Sunday, January 6, 2013

Keeping a fat balance may counter obesity

Obesity can be characterized as the accumulation of too much fat, causing health problems. Fat is normally regarded as universally bad, but the body is actually more complex. There is 'good' and 'bad' fat, otherwise known as brown and white fat, respectively. Brown fat is more than just a useless lump of mass in your body: it has all kind of metabolic purposes, and does not make you obese in the way that white fat does. It appears that a mismatch in the balance between brown and white fat may be one of the underlying causes of obesity, a new study suggests. They also found a protein that is associated with keeping this balance, which therefore poses as an interesting target.

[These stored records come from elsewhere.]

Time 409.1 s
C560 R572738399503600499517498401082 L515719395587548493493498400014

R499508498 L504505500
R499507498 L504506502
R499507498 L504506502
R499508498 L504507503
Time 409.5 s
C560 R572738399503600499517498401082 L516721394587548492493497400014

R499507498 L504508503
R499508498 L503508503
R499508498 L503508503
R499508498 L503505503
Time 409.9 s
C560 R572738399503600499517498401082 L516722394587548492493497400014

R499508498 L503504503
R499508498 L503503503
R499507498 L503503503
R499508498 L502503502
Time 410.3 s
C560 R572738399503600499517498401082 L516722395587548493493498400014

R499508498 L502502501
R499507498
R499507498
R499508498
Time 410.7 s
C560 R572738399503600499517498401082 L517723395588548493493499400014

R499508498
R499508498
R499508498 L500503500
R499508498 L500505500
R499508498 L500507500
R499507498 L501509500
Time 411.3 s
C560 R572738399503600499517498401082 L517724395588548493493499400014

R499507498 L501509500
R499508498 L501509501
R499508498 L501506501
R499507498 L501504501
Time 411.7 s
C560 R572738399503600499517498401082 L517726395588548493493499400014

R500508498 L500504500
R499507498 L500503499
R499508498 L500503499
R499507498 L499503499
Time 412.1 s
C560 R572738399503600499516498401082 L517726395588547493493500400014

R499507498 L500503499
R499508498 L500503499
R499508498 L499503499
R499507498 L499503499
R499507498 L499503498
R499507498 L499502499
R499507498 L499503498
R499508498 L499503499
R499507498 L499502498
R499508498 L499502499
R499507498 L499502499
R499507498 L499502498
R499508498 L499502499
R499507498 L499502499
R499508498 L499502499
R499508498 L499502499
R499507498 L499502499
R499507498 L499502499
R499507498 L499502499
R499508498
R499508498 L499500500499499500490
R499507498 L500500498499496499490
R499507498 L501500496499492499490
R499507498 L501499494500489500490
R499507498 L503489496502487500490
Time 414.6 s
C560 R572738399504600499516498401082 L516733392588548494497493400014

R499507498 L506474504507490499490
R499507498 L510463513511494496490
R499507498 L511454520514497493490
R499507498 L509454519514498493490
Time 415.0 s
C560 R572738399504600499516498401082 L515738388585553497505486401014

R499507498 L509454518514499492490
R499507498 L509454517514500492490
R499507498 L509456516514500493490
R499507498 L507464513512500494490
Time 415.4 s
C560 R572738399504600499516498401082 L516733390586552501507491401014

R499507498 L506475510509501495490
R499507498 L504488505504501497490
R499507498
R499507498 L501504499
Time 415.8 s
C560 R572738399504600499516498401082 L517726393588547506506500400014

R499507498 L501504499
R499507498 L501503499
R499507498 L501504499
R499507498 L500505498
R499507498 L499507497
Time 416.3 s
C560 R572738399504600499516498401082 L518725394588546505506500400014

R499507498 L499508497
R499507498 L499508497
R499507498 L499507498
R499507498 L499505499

According to researchers from the Sanford-Burnham Medical Research Institute, a protein called P62 plays an important role in the regulation of the fat balance. Without this particular molecule, mice rapidly become obese, a study previously showed. Now, further experiments have revealed that P62 is mostly needed inside the fat tissue, where it influences the balance between white and brown fat. The study was conducted in mice.

P62 functions by influencing certain signalling pathways that impact both brown and white fat. In brown fat, it stimulates a certain pathway that makes it more active, while it simultaneously inhibits the development of white fat through another signalling pathway. The mechanism explains why this particular protein is needed in the fat tissue, in order to prevent the production of new white, bad fat.

The study by the Sanford-Burnham Medical Research Institute shows that P62 is an interesting target for new obesity therapies. Activating P62 in fat tissue may shift the balance, resulting in less white fat, while stimulating the development of brown fat. Obviously, such therapies are years away, as scientists first have to prove that the same thing applies to humans, although this seems likely.